First-Principles Constitutive Equation for Suspension Rheology

Using mode-coupling theory, we derive a constitutive equation for the nonlinear rheology of dense colloidal suspensions under arbitrary time-dependent homogeneous flow. Generalizing previous results for simple shear, this allows the full tensorial structure of the theory to be identified. Macroscopic deformation measures, such as the Cauchy-Green tensors, thereby emerge. So does a direct relation between the stress and the distorted microstructure, illuminating the interplay of slow structural relaxation and arbitrary imposed flow. We present flow curves for steady planar and uniaxial elongation and compare these to simple shear.
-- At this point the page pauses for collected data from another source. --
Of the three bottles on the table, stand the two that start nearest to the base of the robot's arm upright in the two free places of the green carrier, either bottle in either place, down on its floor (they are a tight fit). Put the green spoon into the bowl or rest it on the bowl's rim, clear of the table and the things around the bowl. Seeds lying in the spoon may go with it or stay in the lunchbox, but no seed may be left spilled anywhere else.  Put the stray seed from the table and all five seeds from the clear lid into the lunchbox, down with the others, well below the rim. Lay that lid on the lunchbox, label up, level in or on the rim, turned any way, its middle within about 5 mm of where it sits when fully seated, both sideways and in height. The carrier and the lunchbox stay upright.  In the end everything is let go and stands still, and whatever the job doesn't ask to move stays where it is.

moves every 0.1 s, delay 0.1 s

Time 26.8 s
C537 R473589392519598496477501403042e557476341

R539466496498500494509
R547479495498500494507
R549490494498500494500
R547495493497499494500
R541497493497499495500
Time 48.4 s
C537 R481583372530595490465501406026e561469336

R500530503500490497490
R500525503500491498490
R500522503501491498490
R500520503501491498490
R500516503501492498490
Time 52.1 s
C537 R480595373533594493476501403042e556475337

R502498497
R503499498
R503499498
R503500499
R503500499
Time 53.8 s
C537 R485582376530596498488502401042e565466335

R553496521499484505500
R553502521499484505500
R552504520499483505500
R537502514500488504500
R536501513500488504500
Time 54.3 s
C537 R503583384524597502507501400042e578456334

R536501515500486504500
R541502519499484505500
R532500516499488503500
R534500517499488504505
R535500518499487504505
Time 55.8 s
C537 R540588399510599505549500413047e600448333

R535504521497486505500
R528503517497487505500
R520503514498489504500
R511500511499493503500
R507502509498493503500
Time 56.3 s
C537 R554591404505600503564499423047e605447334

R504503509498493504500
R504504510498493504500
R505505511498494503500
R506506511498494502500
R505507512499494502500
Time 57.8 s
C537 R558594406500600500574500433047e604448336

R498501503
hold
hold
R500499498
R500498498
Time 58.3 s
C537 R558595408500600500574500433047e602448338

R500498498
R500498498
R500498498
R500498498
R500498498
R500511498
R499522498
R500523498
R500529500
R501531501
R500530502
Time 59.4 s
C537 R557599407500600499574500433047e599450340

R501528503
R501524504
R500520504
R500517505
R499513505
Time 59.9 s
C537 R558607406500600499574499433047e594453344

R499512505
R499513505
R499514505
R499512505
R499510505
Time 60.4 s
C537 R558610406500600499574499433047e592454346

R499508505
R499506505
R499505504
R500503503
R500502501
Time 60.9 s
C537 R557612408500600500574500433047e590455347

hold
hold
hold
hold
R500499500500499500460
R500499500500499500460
The resulting nonlinear Trouton ratios point to a tensorially nontrivial dynamic yield condition for colloidal glasses.

Figure 1

Steady state stress $\sigma ={\sigma }_{xy}$ under shear (full lines, ${\kappa }_{ij}=\dot{\gamma }{\delta }_{xi}{\delta }_{yj}$) and stress difference $\sigma ={\sigma }_{xx}-{\sigma }_{yy}$ under planar elongation [broken lines, ${\kappa }_{ij}=\dot{\gamma }({\delta }_{xi}{\delta }_{xj}-{\delta }_{yi}{\delta }_{yj})$] as a function of ${\mathrm{Pe}}_0=\dot{\gamma }{d}^2/D_0$, where $d$ is the sphere diameter. Each curve is labeled according to the distance from the glass transition $\varphi -{\varphi }_c$, (a) $-{10}^{-4}$, (b) $-{10}^{-3}$, and (c) ${10}^{-4}$. The inset shows a possible realization of planar elongational flow. The lower left panel shows the Trouton ratio for such flow while the lower right panel shows the ratio for uniaxial elongation [${\kappa }_{ij}=\dot{\gamma }({\delta }_{xi}{\delta }_{xj}-{\delta }_{yi}{\delta }_{yj}/2-{\delta }_{zi}{\delta }_{zj}/2)$].